<p>I made a stupid mistake on 1c and i wanna kick myself for not checking over it or else i woulda caught it..should only be 1 pt tho...</p>
<p>2a, what do you mean by straightforward?</p>
<p>I confirm everything else.</p>
<p>it was just the integral of the line from 0 to 18...pretty basic...use calc</p>
<h1>3</h1>
<p>A)
g = 16
g' = 0
g'' = -2</p>
<p>then
B) i got neither cause my slope was -2</p>
<p>C) then i gpt G(10) = 15</p>
<p>and G(108) = y-2 = 224 (x-108)</p>
<p>i think i got b and c wrong but any one for A?</p>
<p>got owned by 3, missed 1 on number 1, missed 3 on number 5</p>
<p>hugh, the slope at x=108 was 3, not 224. Remember that the graph is a period, so it repeats?</p>
<p>I thought the slope was 2... I believe I got y = 2x-296 or something, but I am pretty sure I messed it up.</p>
<p>yah i bit the bullet on #3 b and c</p>
<p>how bout a though</p>
<p>yeah two that's what I meant.</p>
<p>108 is 21 times of 0 and three remaining, so the slope is the same as on x=3.</p>
<p>so no one for question 3 part a?</p>
<p>3a.</p>
<p>g(4)=3
g'(4)=0
g''(4)=-2</p>
<p>Also 3b is a relative minimum, not neither.</p>
<p>if I got 38/45 MC and say 34/54 FR, will that be a 5?</p>
<p>
[quote]
3a.</p>
<p>g(4)=3
g'(4)=0
g''(4)=-2</p>
<p>
[/quote]
</p>
<p>Yep. :)</p>
<p>I worked hard in Calc this year but did not do too much real practice beyond doing/looking through no more than two MC practice tests in my AP book.

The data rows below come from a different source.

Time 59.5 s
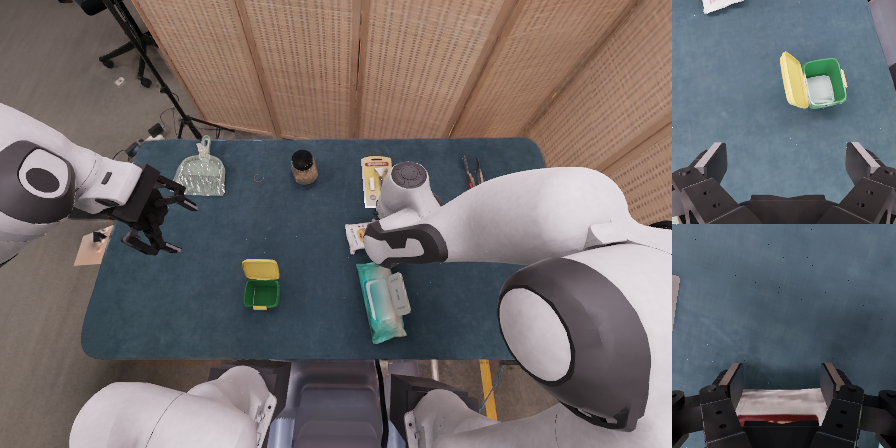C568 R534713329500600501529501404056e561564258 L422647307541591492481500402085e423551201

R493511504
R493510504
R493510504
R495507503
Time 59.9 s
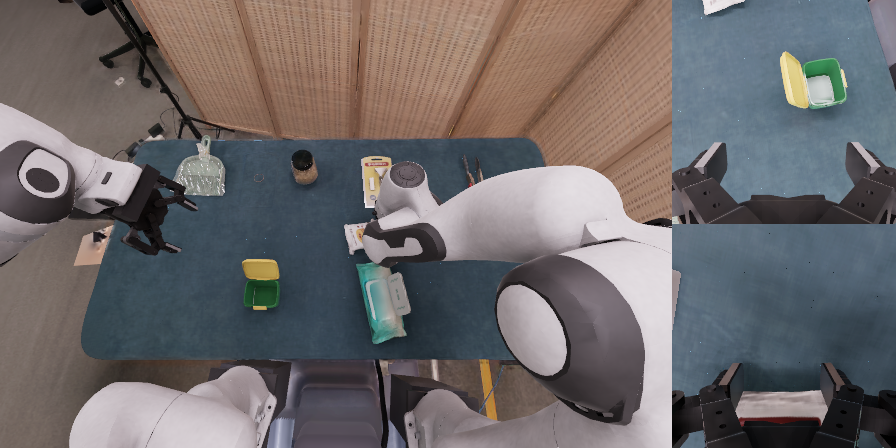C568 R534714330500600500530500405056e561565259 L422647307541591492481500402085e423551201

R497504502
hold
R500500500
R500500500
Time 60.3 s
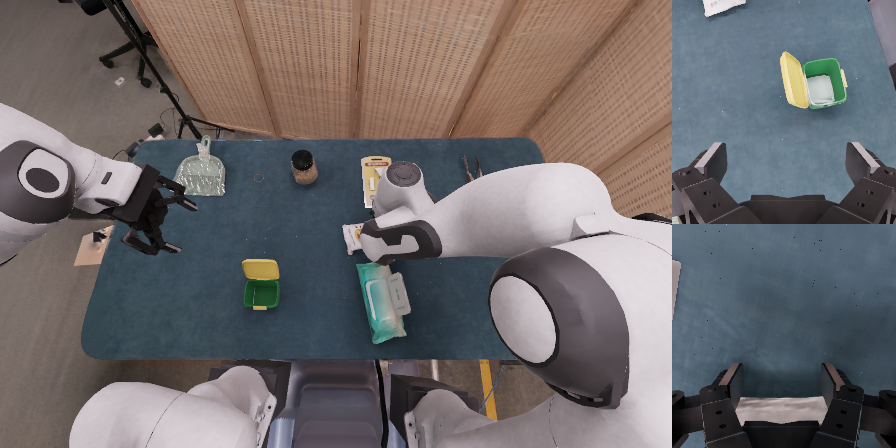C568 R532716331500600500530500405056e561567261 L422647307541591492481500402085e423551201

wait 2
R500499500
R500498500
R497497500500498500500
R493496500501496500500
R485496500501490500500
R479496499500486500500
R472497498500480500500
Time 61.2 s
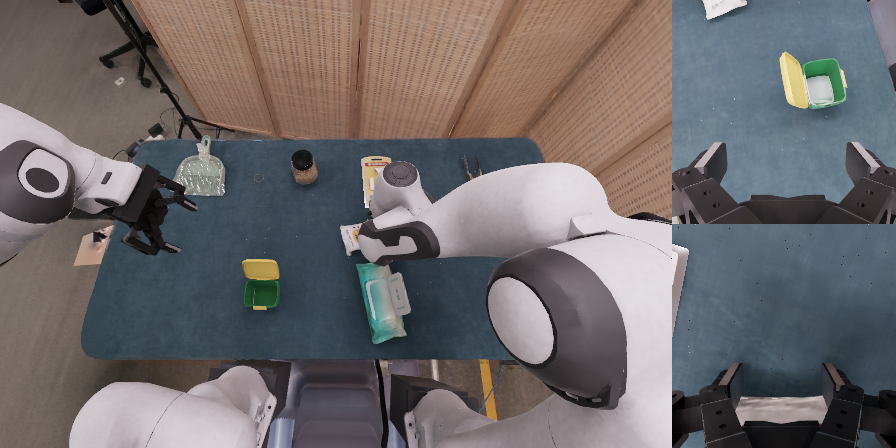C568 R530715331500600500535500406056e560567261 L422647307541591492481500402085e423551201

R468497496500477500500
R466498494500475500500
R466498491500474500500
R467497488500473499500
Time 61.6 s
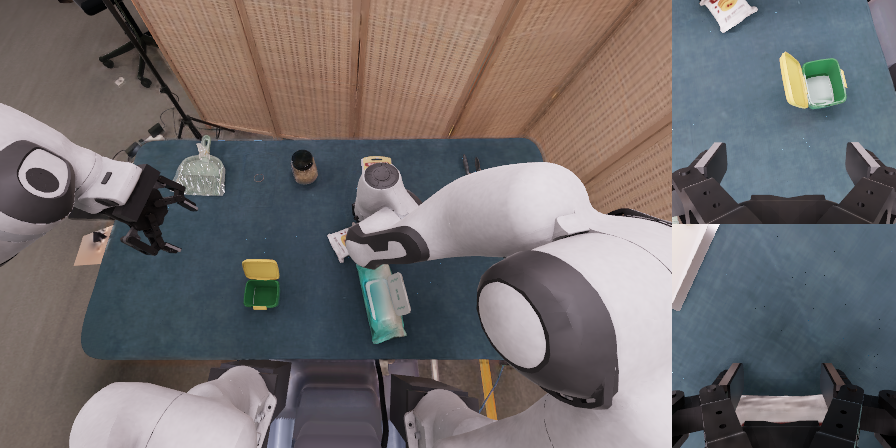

I've read through this entire board and although feeling down immediately following the test, today I feel pretty confident. Did not get all the MC or FR, and did not think that it was easy.. though overall it could have been much worse.</p>
<p>I'm convinced I would've been close to perfect if I had even studied one hour more the day before. But oh well.</p>
<p>Don't remember problems anymore, and have no motivation to look through FR questions again at the moment. Will contribute tomorrow.</p>
<p>Yeah I got what you got, giants.</p>
<p>crosscurrent yes thats a 5 with room to spare if you did that well on the MC.</p>
<p>how did u get that for a) i got a+2</p>
<p>How did you guys do the THE DIFFERENTIAL EQUATION QUESTION!!!</p>
<p>Omg, everyone I asked said they ended up with a LINEAR equation, I being ONE OF THEM...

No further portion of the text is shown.